Dem deutschen Film gelingen gelegentlich treffende Parabeln, wenn auch nicht unbedingt mit Absicht. So beschreibt Michael Gwisdek, der am 9. November für das ZDF in „Das Wunder von Berlin” den Opa der Familie spielte, seine Rolle als Walter Kaiser als rein „komischen Alten”.
Tatsächlich geistert Opa Kaiser immer etwas wunderlich herum, wirkt schrullig, erzählt ohne jeden Eifer ein paar Geschichten aus der Wehrmacht und aus Stalingrad – und Regisseur Roland Suso Richter läßt ihn über dem Anblick der Fernsehübertragung der Maueröffnung sanft entschlafen.
Das ist besser getroffen als gezielt. Denn es gehört zu den Merkwürdigkeiten des Vereinigungsprozesses, daß sich mit ihm in der Tat ein endgültiger Abschied jenes alten Deutschland vollzogen hat, das Kaiser im Film repräsentierte. Natürlich hat das unter anderem biologische Gründe, aber nicht nur.

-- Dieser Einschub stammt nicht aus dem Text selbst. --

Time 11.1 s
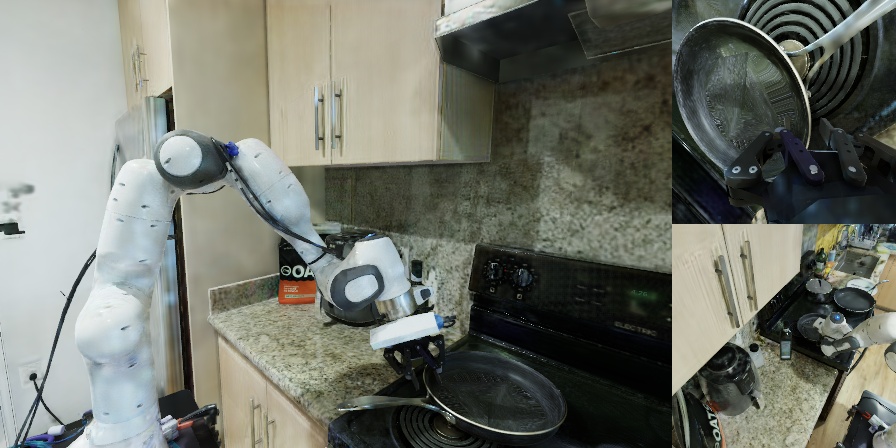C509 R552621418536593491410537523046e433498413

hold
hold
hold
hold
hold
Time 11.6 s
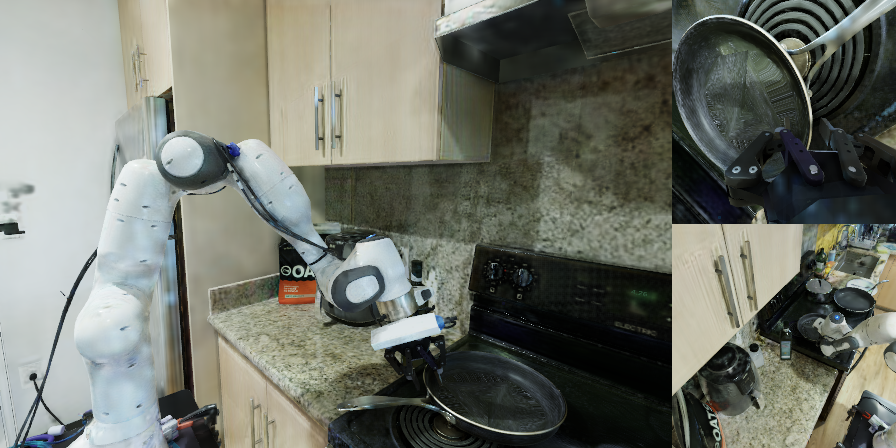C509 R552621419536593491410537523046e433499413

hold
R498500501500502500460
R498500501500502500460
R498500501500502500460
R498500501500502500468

Auch Mitteldeutschland war ein besiegtes und besetztes Land
So lange die Mauer stand, blieb die Deutsche Frage immer erkennbar offen und mit ihr die Möglichkeiten, die Traditionen und vielleicht auch die Drohungen, die sich für manchen damit verbanden. Keine rosa Popbeleuchutung und kein englischer Singsang, wie sie am Montag während der Einigungsfeiern vorzugsweise das Brandenburger Tor umwaberten, verdeckten die Tatsache, daß es sich bei Mitteldeutschland um ein besiegtes und besetztes Land handelte.

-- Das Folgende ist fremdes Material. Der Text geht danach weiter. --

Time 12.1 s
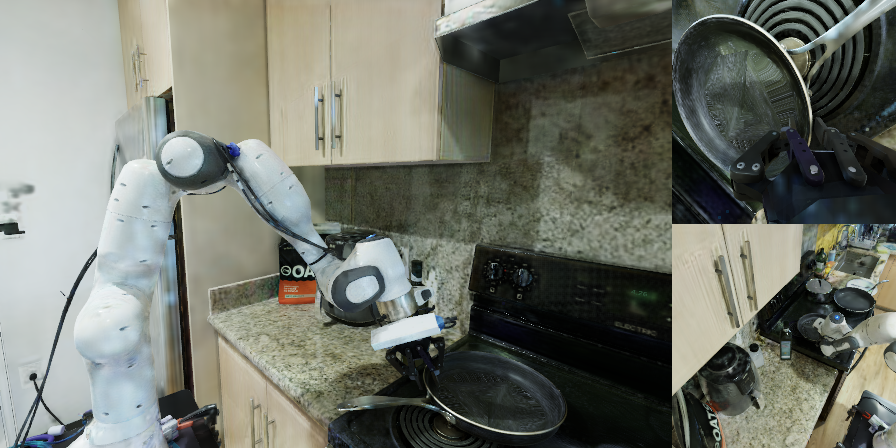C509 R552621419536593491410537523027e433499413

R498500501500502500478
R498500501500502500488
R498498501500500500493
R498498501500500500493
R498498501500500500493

Die DDR, „Der Doofe Rest”, wie damals die häufige und noch gar nicht ostalgische Selbstbezeichnung lautete, stand nicht nur räumlich in der Mitte zwischen dem ausgemordeteten deutschen Leben in Ostdeutschland und den längst im altklugen postnationalen Dämmer verschlafenden Westen.
Kopfsteinpflaster und preußischer Stechschritt
Vom Kopfsteinpflaster über den preußischen Stechschritt bis hin zum selbst von der SED gepflegten Bewußtsein, daß man es 1933-45 mit einer deutschen Regierung zu tun gehabt hatte, die nur eine Möglichkeit von vielen politischen Entwicklungen gewesen war, nicht weniger und nicht mehr: Die DDR konservierte auf vielen Ebenen die Notwendigkeit, aber auch die Möglichkeit eines ehrlichen deutschen Neuanfangs als geschlagenes Land, das gleichwohl einige unangenehme Fragen an die Sieger zu stellen hätte.

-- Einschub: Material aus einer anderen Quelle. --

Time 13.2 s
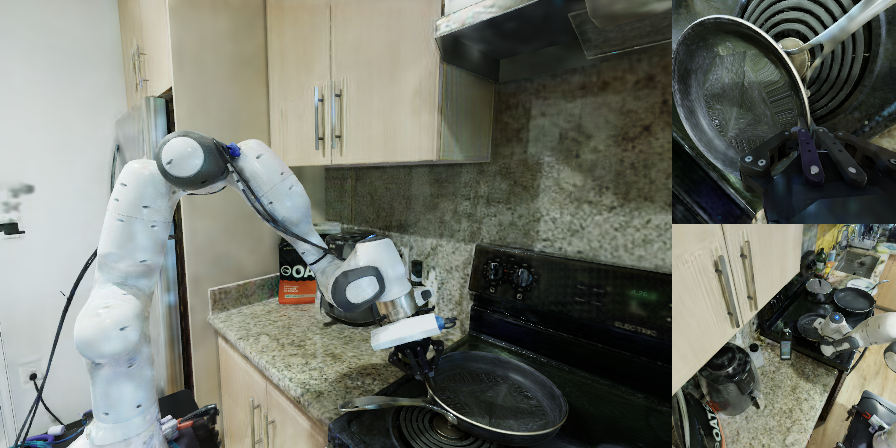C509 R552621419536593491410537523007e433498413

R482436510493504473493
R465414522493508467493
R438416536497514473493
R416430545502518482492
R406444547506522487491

Die praktisch totale Übernahme des bundesrepublikanischen politischen und wirtschaftlichen Systems durch die „Neuen Länder” samt des Geschichtsbilds und der Staatsräson, beseitigte diese Situation. Dies geschah um einen hohen Preis, der beim Jammer über die finanziellen Transferleistungen vielen gar nicht aufgefallen ist. So gesehen, ist dem ZDF mit „Walter Kaiser” das passende Bild zu zwanzig Jahren Mauerfall gelungen.